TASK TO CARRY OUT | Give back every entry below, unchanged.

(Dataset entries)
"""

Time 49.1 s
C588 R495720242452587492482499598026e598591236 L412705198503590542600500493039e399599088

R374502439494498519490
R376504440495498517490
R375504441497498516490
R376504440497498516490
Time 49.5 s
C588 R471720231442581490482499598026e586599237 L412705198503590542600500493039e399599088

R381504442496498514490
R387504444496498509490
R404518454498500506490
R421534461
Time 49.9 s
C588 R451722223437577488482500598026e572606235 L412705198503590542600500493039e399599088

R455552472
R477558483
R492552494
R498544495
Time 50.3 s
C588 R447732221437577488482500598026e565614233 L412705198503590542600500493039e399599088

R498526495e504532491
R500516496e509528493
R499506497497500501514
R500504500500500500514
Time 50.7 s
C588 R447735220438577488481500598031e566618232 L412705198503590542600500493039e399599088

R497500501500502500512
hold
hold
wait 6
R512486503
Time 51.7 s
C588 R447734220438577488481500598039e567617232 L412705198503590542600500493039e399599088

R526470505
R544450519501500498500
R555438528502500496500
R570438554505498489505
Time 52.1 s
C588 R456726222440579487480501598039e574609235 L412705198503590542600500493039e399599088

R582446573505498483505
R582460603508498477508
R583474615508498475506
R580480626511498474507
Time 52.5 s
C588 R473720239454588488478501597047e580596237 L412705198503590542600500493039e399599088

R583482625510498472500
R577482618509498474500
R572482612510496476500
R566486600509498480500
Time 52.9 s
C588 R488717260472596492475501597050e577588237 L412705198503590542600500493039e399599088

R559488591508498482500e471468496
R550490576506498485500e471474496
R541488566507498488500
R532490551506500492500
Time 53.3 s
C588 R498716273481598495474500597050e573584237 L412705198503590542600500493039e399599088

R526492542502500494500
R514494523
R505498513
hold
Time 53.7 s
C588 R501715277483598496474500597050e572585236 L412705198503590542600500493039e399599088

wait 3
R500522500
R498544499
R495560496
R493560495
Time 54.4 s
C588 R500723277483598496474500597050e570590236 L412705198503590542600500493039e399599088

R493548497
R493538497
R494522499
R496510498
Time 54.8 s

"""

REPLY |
Time 49.1 s
C588 R495720242452587492482499598026e598591236 L412705198503590542600500493039e399599088

R374502439494498519490
R376504440495498517490
R375504441497498516490
R376504440497498516490
Time 49.5 s
C588 R471720231442581490482499598026e586599237 L412705198503590542600500493039e399599088

R381504442496498514490
R387504444496498509490
R404518454498500506490
R421534461
Time 49.9 s
C588 R451722223437577488482500598026e572606235 L412705198503590542600500493039e399599088

R455552472
R477558483
R492552494
R498544495
Time 50.3 s
C588 R447732221437577488482500598026e565614233 L412705198503590542600500493039e399599088

R498526495e504532491
R500516496e509528493
R499506497497500501514
R500504500500500500514
Time 50.7 s
C588 R447735220438577488481500598031e566618232 L412705198503590542600500493039e399599088

R497500501500502500512
hold
hold
wait 6
R512486503
Time 51.7 s
C588 R447734220438577488481500598039e567617232 L412705198503590542600500493039e399599088

R526470505
R544450519501500498500
R555438528502500496500
R570438554505498489505
Time 52.1 s
C588 R456726222440579487480501598039e574609235 L412705198503590542600500493039e399599088

R582446573505498483505
R582460603508498477508
R583474615508498475506
R580480626511498474507
Time 52.5 s
C588 R473720239454588488478501597047e580596237 L412705198503590542600500493039e399599088

R583482625510498472500
R577482618509498474500
R572482612510496476500
R566486600509498480500
Time 52.9 s
C588 R488717260472596492475501597050e577588237 L412705198503590542600500493039e399599088

R559488591508498482500e471468496
R550490576506498485500e471474496
R541488566507498488500
R532490551506500492500
Time 53.3 s
C588 R498716273481598495474500597050e573584237 L412705198503590542600500493039e399599088

R526492542502500494500
R514494523
R505498513
hold
Time 53.7 s
C588 R501715277483598496474500597050e572585236 L412705198503590542600500493039e399599088

wait 3
R500522500
R498544499
R495560496
R493560495
Time 54.4 s
C588 R500723277483598496474500597050e570590236 L412705198503590542600500493039e399599088

R493548497
R493538497
R494522499
R496510498
Time 54.8 s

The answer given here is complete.